Somewhere in that heavy, 3 ton mother heart, I prayed. I don’t know who I prayed to, I’m not religious. I don’t even know if I was talking to myself or someone else. I didn’t even care if it was some stupid magical figure, but I prayed. My fellow parents, I did not pray for my son to come home. That is right. I prayed for him to learn a lesson on the streets so hard that he would fix himself. 15 years old. So young. So immature. A boy. Out on his own bumming couches and beds for 63 days. There I sat, as a mother, I was praying he wouldn’t come home until he had some massive consequences. I took down pictures, artwork he made, memories. I cleaned his room out and it was spotless. It looked like no one lived there. They didn’t live there. I shut the door and when I got the courage, would go open up the door and circulate air.
I called the police to check that box. I met with the school to check that box. I went to work. I went to all of my daughter’s games. I got time with husband, we took some trips. In the car, alone, I cried. In the middle of the night, I cried. I didn’t miss him. I didn’t like him. I cried because my home was at peace and I had nothing to worry about that was directly in front of my face. To be a mother, and feel relieved that your child is gone, to notice your home improving without him, to a point where all the way back in those dark places we go, you can visualize a funeral or a car accident or prison time…Not because you want it, because you feel you must prepare yourself for the worst. I visualized attending my son's funeral so many times that I cried to and from work and sometimes at my desk.

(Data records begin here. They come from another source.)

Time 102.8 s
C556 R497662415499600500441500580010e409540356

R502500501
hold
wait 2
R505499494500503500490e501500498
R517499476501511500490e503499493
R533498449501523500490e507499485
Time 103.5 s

You take that dark place, you hide it away, you say nothing about it and you push forward because well damn it, this isn’t on you. People like to give you advice, tell you it’s not your fault. That was not my issue this go around, I did not feel guilty about who he was; I felt sad and dark that I didn’t want him home.

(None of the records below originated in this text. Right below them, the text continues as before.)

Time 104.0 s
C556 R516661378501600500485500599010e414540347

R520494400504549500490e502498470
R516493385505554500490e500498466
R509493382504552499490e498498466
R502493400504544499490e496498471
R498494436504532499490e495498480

The school had a meeting with their behavioral team and I and they called him down. I pre packed a bag of clean clothes and some snacks. He came in, skinny, dirty and pissed off. He didn’t want the clothes I brought him. The meeting was useless. They said they would keep having them. I never heard from them much after that. They were done with him.
We made it through an empty solo Thanksgiving. We made it through a quiet Christmas. We made it through the fireworks of 2024. I knew the entire neighborhood knew. I knew they were looking at me.
Eventually, he reached out and said I want to come home. Instead of jumping for joy, I said tell me one thing you have done for yourself to improve who you are. “Forget it mom, I’m not coming home.” Ok, keep me posted on your improvement. Some more time passed, I got another message “mom I want to come home.” Ok, tell me what you have done to improve yourself. He said “I don’t know what you want me to say.” I said ok keep me posted on your improvement. 10 minutes later he said “I messed up, I’m messed up, I need help figuring out what to do with my life and you guys are all I have.”
He came home. It was uncomfortable for a bit. He looked rough. He slept a lot. He went to school. We changed his school again; 10th grade and this is his third school. He is the one that asked to go to an alternative school because he said and I quote “I will never get out of this hole I dug.” School was changed in 30 minutes and 1 day.
He turned 16. He asked if we could do cake and presents. We have not celebrated his birthday since he was 9. We all laughed, we had cake, I made him a sappy baby picture growing up video and he made me sit next to him on the couch to watch it with his arm around me. He and my husband are talking. They laugh. They eat lunch together. He is not reformed. The phone still rings for trouble here and there. He lives on the edge. He’s no angel. We took our home back and he respects us. I never asked what he saw out there on his own. I don’t need to. He saw something. He realizes this home is all he has.
“So if I fly too far, Will I still have a place inside your heart? And when you see what I've become, Will you love me for who I am, not who I was?”